Provided that, if the composition of the Board permits of it, a minimum of one among the aforesaid two directors shall be an individual aside from a managing or whole-time director.

Explanation.-For the aim of this rule, a director may sign a share certificate by affixing his signature thereon by means of any machine, equipment or other mechanical means like engraving in metal or lithography but not by means of a rubber stamp, as long as the director shall be liable for the safe custody of such machine, equipment or other material used for the aim .

7. Records of Certificates issued.-

(1) Particulars of each share certificate issued in accordance with rule 4, sub-rule (1) shall be entered within the Register of Members maintained within the form began within the appendix annexed hereto or during a form as near thereto as circumstances admit, against the name (s) of person (s) to whom it's been issued indicating the date of issue.

(2) Particulars of each share certificate issued in accordance with rule 4, sub-rules (2) and (3) shall be entered during a Register of Renewed and Duplicate Certificate indicating against the name(s) of the person(s) to whom the certificate is issued, the amount and date of issue of the share certificate in lieu of which the new certificate is issued, and therefore the necessary changes indicated within the Register of Members by suitable cross-references within the “Remarks” column.

(3) All entries made within the Register of Members or the Register of Renewed and Duplicate Certificate shall be authenticated by the secretary on such other person as could also be appointed by the Board for purposes of sealing and signing the share certificate under the provisions of rule 6

8. Printing of forms.-

All blank forms to be used for issue of share certificate shall be printed and therefore the printing shall be done only on the authority of a resolution of the Board. The blank form shall be consecutively machine-numbered and therefore the refore the forms and the blocks, engravings, facsimiles and hues concerning the printing of such form shall be kept within the custody of the secretary or such other person because the Board may appoint for the aim and therefore the secretary or other person aforesaid shall be liable for rendering an account of those forms to the Board.

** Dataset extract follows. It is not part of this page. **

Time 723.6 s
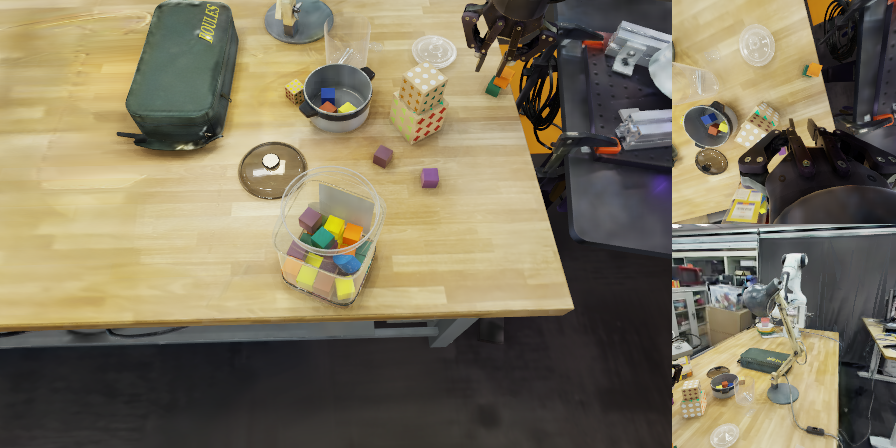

9. Custody of books and documents.-

(1) the subsequent persons shall be liable for the upkeep , preservation and safe-custody of all books and documents concerning the difficulty of share certificates except the blank sorts of share certificates mentioned in rule 8, namely :-

(a) [Omitted]

(b) [Omitted]

(c) [Omitted]

(d) where the corporate features a director , the director .

(e) where the corporate has no director , every director of the corporate .

(2) All books mentioned in sub-rule (1) shall be preserved in good order permanently and every one certificates surrendered to a corporation shall immediately be defaced by the word “cancelled” being stamped or punched in bold letters and should be destroyed after the expiry of three years from the date on which they're surrendered, under the authority of a resolution of the Board and within the presence of an individual duly appointed by the Board during this behalf.

Provided that nothing during this sub-rule shall apply to cancellation of the certificates of security, under sub-section (2) of section 6 of the Depositories Act, 1996 (22 of 1996), when such certificates are cancelled in accordance with sub-regulation (5) of regulation 54 of Securities and Exchange Board of India (Depositories and Participants) Regulations, 1996 made under section 30 of the Securities and Exchange Board of India Act, 1992 (15 of 1992) read with section 25 of the Depositories Ordinance, 1996 (Ord. 17 of 1996).